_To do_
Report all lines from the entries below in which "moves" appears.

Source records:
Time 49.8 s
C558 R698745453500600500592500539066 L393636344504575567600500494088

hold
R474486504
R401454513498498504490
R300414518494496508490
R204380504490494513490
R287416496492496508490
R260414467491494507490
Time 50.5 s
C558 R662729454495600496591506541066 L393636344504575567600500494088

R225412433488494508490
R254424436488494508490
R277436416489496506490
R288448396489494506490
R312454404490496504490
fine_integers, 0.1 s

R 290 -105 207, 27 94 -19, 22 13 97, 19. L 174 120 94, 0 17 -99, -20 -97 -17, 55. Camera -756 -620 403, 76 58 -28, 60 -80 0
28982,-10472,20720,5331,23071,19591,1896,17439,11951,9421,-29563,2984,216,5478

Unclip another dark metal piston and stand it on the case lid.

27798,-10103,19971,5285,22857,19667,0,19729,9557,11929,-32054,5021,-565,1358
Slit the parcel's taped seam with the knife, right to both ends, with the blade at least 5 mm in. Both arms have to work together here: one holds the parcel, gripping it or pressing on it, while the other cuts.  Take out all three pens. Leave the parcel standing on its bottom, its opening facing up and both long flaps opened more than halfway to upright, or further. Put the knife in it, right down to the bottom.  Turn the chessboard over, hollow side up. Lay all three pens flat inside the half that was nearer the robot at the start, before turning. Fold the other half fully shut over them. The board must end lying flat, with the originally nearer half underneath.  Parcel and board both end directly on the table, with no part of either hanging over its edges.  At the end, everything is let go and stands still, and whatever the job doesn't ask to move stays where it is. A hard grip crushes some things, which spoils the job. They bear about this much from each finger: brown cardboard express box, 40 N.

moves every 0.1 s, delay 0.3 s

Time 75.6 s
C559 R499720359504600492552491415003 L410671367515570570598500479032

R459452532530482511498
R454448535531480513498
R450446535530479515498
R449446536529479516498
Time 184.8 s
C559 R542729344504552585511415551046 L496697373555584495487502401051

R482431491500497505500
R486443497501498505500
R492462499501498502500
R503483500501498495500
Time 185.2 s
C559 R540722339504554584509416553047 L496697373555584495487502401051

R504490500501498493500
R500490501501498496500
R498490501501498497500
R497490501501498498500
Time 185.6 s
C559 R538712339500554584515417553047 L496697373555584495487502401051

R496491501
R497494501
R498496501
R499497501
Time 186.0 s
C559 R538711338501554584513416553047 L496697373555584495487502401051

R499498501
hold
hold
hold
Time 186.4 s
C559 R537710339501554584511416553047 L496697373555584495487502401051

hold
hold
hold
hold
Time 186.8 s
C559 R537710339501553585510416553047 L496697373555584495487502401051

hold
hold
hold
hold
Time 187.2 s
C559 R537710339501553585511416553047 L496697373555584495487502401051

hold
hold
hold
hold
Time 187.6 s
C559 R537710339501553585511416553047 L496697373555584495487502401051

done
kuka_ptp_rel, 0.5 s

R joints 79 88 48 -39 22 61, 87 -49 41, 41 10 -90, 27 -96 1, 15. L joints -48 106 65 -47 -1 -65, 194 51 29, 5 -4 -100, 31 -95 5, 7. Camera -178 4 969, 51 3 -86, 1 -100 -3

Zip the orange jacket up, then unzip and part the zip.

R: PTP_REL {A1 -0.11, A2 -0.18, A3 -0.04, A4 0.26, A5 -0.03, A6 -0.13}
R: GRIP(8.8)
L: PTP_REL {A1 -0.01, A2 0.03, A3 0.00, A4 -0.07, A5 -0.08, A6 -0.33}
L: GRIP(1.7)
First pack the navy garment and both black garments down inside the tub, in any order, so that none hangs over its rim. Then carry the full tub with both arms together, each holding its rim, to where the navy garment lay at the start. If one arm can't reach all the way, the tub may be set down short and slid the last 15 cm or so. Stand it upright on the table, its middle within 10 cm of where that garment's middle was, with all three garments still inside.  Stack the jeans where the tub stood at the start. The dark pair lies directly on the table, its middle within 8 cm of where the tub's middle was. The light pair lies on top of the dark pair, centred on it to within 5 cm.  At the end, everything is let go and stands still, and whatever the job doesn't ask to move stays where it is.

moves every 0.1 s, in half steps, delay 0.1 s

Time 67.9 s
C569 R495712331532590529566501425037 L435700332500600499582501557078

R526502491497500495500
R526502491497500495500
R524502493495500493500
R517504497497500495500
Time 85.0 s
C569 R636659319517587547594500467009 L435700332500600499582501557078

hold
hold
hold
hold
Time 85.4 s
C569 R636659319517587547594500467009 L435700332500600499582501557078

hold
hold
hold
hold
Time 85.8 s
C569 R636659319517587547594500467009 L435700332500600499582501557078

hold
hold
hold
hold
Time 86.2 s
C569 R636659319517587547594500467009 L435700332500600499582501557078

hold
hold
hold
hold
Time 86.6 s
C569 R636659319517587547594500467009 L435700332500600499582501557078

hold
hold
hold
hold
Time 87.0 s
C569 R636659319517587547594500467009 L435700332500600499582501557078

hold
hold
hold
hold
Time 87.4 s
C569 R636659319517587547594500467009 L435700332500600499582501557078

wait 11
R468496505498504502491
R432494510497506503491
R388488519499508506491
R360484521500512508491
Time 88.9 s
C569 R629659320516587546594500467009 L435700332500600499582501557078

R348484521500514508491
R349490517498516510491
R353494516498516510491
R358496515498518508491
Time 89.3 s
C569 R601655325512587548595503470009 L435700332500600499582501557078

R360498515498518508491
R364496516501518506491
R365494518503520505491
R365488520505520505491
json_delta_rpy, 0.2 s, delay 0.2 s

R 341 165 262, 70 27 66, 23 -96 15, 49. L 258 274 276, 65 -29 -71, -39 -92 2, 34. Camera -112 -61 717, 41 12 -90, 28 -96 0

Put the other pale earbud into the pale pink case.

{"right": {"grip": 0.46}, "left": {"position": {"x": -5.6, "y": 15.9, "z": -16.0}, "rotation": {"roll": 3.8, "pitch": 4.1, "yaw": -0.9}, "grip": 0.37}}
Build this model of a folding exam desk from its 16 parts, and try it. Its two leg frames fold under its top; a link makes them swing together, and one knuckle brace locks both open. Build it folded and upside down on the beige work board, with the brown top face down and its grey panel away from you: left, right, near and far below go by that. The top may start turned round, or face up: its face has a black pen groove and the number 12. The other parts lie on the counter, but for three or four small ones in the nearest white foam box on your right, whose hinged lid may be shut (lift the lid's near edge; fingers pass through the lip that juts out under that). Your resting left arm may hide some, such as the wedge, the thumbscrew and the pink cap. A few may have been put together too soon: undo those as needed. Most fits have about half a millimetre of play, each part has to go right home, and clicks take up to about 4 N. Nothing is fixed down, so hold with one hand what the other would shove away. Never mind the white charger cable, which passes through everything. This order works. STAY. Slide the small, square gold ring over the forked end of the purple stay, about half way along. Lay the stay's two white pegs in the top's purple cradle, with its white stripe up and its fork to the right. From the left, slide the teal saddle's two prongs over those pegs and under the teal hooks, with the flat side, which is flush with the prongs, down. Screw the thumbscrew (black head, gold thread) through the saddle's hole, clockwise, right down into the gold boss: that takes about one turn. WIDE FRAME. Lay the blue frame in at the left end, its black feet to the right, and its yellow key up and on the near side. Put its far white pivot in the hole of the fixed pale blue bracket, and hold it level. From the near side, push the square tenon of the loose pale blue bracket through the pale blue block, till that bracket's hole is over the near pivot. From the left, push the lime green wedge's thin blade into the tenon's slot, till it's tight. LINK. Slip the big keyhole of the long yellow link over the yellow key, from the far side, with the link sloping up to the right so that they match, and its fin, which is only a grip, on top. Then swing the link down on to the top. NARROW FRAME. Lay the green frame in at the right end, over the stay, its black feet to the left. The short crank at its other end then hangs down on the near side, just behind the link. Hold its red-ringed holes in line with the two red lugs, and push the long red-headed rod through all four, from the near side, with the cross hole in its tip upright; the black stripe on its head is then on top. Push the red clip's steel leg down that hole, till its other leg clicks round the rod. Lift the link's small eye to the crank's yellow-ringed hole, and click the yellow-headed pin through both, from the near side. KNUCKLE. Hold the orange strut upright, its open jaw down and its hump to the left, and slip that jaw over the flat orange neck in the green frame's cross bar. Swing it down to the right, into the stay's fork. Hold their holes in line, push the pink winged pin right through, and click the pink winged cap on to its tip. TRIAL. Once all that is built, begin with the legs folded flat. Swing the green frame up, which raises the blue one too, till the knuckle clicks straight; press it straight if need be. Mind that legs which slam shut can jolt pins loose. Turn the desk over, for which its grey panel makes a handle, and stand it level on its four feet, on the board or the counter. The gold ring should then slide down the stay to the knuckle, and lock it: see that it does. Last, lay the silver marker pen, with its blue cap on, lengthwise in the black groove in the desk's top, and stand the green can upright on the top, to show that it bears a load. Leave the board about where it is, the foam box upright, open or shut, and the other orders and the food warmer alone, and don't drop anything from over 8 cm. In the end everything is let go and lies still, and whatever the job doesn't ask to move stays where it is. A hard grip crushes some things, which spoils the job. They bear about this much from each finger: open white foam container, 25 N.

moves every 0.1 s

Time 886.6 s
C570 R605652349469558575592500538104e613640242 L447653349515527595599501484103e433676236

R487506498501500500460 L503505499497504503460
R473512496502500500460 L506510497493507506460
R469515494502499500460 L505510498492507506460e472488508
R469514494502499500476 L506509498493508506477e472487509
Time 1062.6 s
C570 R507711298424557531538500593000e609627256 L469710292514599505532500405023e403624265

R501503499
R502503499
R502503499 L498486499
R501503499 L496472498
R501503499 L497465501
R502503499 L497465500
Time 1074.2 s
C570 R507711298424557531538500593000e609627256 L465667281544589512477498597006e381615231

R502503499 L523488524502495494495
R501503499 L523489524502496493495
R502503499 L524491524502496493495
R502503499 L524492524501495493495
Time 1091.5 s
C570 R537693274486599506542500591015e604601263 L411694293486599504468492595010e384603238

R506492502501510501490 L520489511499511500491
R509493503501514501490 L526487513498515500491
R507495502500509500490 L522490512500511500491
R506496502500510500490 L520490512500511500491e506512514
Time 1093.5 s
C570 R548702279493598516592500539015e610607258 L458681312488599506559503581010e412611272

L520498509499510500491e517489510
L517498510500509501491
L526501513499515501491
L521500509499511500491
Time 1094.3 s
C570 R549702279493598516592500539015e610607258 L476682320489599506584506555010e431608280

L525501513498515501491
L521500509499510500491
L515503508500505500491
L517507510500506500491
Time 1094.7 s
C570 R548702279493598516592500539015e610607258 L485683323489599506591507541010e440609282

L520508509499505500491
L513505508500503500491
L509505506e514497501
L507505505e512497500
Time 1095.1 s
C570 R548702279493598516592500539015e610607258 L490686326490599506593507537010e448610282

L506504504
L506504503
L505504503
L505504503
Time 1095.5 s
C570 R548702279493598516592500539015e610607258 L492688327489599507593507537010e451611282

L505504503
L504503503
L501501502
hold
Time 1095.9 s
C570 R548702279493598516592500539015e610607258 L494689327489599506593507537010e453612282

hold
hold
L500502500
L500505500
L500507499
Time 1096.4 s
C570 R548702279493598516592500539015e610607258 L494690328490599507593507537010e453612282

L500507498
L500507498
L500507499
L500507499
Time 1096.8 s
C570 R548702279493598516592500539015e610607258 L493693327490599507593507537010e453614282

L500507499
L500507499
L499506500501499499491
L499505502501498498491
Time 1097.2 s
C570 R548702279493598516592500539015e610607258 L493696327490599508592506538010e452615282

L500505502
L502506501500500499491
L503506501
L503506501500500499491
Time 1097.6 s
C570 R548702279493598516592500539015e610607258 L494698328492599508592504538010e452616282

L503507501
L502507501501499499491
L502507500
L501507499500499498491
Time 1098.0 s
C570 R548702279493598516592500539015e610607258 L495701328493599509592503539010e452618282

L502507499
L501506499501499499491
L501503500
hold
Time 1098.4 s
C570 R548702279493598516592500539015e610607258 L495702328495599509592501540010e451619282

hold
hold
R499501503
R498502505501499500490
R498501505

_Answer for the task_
moves every 0.1 s, delay 0.3 s
moves every 0.1 s, in half steps, delay 0.1 s
moves every 0.1 s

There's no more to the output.